永禄(えい・ろく)十二年 己巳(つちのとのみ)の歳(とし)より、翌年(よく・どし)午(うま)七月まで、天(あま)に烟(けむり)の出(で)る星(ほし)出(で)たり。[^1]

and the HTML rendered output looks like this:

%E6%B0%B8%E7%A6%84%E5%8D%81%E4%BA%8C%E5%B9%B4

and the PDF output rendered with XeLaTex looks like this:

<apparently new users can only have one image per post, so I guess you’ll just have to imagine how beautiful the Latex output is>

In this example, I use full-width parentheses (i.e. the characters and ) to enclose the ‘ruby’ characters because, when typing Japanese using the OSX IME (and probably most other IMEs), that is what it prints by default when you hit shift+9 and shift+0 (at least on my machine). So basically, this choice was made for ease of typing over aesthetics, though it can use “half-width” characters (i.e. ( and )), (or any other characters) just as easily. In my opinion, this is the most intuitive syntax, and despite being full-width is still quite readable as plain text in, and certainly more so than I imagine 《》or 【】 would be, though I think maintaining compatibility with the Aozora Bunko style sheet would be a good idea.

Also, notice that there is no need in this syntax for enclosing a base kanji. That is, I don’t need to write something like [永禄]{えいろく}. This is because it uses regular expressions, built into Madoko, and assumes that any sequence of [Chinese characters]([ruby characters]) is a string that is meant to be converted to Furigana. If necessary, however, the opening and closing parentheses can be backslash-escaped.

Finally, notice that I use the “naka-guro” 中黒 middle dot () to optionally separate groups of ruby characters within ruby-word-groups. An en-dash - can also be used (i.e. 中黒(なか-ぐろ)) . This was implemented because sometimes the spacing of ruby characters above two or more Chinese characters is not necessarily uniform. For example, in the word shokuji 食事(しょく・じ) “meal”, the shoku character
食 is read with three hiragana characters (しょく), while the second character ji 事 uses only one (じ). Often times, the difference is negligible, but it is occasionally important.

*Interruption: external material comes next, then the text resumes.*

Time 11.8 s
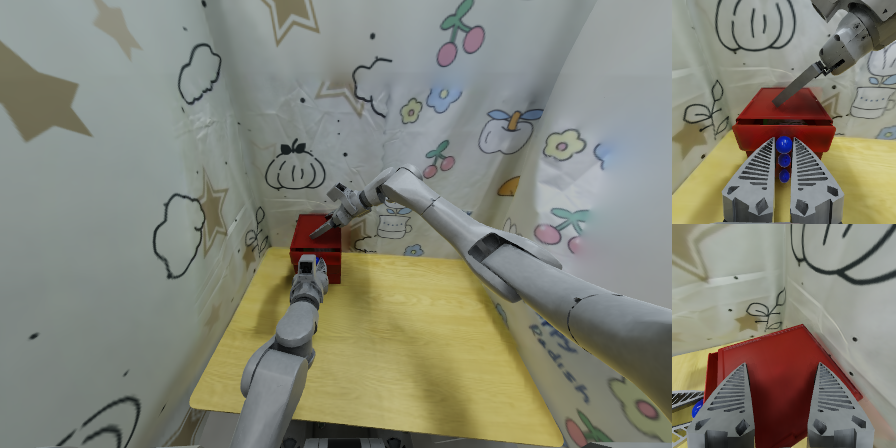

Basically, my method works by using regular expressions to distinguish Chinese characters, but I don’t know if this is possible with Commonmark. If anyone would like to see the source code, or hear more of the details, I’d be happy to share it.

Thanks,
Tom

[^1]: This text is from a classical Japanese document called Kōyō gunkan 甲陽軍鑑 and means “From the 12th year of Eiroku (tsuchinoto no mi) to the seventh month of the following year of the Ox, in the heavens, a star that let off smoke (i.e. a comet) appeared.”